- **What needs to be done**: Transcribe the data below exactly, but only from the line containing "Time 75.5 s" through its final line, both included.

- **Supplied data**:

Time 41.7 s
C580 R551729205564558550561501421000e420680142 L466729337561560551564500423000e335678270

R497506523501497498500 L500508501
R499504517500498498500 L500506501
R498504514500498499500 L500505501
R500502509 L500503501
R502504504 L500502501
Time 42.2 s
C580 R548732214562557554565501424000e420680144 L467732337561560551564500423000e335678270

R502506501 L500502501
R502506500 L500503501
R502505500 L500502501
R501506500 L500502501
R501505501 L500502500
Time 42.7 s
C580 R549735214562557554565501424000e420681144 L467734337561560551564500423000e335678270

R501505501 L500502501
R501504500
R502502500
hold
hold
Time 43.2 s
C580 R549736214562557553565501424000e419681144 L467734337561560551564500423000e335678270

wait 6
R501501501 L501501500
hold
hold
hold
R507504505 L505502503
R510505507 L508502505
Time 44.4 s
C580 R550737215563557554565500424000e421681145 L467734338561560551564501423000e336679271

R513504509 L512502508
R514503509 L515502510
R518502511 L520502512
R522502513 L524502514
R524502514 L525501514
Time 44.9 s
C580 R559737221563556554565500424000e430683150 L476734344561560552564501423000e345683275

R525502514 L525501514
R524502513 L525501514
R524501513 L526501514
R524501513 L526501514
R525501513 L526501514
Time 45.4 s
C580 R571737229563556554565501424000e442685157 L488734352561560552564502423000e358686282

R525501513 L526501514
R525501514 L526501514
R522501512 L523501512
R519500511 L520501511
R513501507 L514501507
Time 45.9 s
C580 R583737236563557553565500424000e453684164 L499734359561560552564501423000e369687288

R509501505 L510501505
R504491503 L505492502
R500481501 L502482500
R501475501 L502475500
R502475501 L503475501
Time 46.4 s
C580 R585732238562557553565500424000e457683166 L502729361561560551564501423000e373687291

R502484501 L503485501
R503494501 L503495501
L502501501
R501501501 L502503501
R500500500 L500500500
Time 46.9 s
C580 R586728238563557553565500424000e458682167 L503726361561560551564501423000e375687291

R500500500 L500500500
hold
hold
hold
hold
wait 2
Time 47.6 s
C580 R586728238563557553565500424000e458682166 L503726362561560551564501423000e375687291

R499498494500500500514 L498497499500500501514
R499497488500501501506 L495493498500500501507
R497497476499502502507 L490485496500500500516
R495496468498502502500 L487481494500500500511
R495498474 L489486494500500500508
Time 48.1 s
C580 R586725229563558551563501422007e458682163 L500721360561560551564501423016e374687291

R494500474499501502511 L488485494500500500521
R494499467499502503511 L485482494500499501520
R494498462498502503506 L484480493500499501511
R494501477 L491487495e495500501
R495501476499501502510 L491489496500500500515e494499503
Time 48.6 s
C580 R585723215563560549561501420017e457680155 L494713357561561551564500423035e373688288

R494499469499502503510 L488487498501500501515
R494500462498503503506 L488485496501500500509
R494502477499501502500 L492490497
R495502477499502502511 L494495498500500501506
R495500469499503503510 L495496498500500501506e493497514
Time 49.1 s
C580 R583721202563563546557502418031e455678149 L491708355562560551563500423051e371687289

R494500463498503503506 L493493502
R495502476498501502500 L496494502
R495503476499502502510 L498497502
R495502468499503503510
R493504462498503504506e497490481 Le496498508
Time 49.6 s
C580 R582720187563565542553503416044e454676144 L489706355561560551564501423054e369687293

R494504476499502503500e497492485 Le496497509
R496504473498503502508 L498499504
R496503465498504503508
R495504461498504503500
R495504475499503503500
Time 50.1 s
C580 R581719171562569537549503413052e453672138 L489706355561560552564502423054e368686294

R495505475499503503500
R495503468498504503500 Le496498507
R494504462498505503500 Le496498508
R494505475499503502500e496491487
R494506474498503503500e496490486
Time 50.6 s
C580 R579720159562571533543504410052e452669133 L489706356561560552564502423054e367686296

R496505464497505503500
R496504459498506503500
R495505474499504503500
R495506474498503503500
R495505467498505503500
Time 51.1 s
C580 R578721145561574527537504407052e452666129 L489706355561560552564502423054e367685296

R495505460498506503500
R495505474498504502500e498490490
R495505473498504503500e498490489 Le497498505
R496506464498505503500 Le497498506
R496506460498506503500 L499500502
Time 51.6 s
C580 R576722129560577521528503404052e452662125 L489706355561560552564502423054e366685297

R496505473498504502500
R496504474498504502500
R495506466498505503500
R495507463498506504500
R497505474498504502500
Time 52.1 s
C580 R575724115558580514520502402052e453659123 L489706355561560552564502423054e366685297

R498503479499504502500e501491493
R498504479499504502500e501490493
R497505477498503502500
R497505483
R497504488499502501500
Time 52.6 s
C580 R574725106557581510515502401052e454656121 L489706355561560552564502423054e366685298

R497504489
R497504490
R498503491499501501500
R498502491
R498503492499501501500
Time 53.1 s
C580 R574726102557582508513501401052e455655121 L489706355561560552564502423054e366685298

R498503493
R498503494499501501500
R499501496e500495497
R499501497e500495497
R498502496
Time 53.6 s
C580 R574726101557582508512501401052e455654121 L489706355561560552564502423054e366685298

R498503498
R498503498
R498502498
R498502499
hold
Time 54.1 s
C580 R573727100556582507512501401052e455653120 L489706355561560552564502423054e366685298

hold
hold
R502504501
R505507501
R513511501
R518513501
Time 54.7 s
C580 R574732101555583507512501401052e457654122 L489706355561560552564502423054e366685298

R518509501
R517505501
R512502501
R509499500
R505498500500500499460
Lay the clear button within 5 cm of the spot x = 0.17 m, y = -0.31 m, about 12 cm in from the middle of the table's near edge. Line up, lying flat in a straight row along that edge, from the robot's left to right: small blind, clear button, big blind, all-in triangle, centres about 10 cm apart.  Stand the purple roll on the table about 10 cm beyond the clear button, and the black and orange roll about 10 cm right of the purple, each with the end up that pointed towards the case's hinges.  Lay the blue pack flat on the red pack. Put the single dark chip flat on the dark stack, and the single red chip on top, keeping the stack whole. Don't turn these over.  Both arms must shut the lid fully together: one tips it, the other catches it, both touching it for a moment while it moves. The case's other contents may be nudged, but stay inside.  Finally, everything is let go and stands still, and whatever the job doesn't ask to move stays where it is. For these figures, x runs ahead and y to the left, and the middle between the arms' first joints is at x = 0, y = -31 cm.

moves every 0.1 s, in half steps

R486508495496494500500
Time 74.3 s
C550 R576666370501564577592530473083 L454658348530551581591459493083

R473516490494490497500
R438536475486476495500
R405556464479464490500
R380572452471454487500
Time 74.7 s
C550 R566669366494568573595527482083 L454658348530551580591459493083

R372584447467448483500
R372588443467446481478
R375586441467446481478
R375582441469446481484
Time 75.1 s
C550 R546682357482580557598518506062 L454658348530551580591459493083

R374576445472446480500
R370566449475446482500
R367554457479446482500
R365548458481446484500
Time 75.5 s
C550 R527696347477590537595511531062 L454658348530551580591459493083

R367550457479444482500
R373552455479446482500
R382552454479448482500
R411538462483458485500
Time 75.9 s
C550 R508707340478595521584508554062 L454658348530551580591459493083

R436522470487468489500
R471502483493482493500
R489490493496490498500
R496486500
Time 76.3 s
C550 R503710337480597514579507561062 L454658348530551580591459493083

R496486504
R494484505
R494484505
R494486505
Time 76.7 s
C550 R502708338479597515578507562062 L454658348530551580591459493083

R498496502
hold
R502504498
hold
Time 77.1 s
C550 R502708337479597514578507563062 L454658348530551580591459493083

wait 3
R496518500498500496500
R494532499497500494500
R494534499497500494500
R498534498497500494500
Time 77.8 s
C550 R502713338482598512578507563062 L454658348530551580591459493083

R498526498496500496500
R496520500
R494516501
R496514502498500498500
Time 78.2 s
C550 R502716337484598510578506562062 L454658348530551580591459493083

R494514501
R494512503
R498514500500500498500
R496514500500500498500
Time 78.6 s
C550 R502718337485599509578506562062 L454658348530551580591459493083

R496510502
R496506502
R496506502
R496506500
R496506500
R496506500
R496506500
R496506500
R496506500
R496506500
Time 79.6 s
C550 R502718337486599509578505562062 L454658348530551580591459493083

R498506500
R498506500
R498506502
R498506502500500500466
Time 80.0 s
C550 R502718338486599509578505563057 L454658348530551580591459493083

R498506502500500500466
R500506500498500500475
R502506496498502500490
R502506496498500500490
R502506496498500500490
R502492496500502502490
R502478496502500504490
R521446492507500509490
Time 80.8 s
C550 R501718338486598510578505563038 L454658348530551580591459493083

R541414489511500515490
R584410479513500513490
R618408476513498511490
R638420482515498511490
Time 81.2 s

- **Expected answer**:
Time 75.5 s
C550 R527696347477590537595511531062 L454658348530551580591459493083

R367550457479444482500
R373552455479446482500
R382552454479448482500
R411538462483458485500
Time 75.9 s
C550 R508707340478595521584508554062 L454658348530551580591459493083

R436522470487468489500
R471502483493482493500
R489490493496490498500
R496486500
Time 76.3 s
C550 R503710337480597514579507561062 L454658348530551580591459493083

R496486504
R494484505
R494484505
R494486505
Time 76.7 s
C550 R502708338479597515578507562062 L454658348530551580591459493083

R498496502
hold
R502504498
hold
Time 77.1 s
C550 R502708337479597514578507563062 L454658348530551580591459493083

wait 3
R496518500498500496500
R494532499497500494500
R494534499497500494500
R498534498497500494500
Time 77.8 s
C550 R502713338482598512578507563062 L454658348530551580591459493083

R498526498496500496500
R496520500
R494516501
R496514502498500498500
Time 78.2 s
C550 R502716337484598510578506562062 L454658348530551580591459493083

R494514501
R494512503
R498514500500500498500
R496514500500500498500
Time 78.6 s
C550 R502718337485599509578506562062 L454658348530551580591459493083

R496510502
R496506502
R496506502
R496506500
R496506500
R496506500
R496506500
R496506500
R496506500
R496506500
Time 79.6 s
C550 R502718337486599509578505562062 L454658348530551580591459493083

R498506500
R498506500
R498506502
R498506502500500500466
Time 80.0 s
C550 R502718338486599509578505563057 L454658348530551580591459493083

R498506502500500500466
R500506500498500500475
R502506496498502500490
R502506496498500500490
R502506496498500500490
R502492496500502502490
R502478496502500504490
R521446492507500509490
Time 80.8 s
C550 R501718338486598510578505563038 L454658348530551580591459493083

R541414489511500515490
R584410479513500513490
R618408476513498511490
R638420482515498511490
Time 81.2 s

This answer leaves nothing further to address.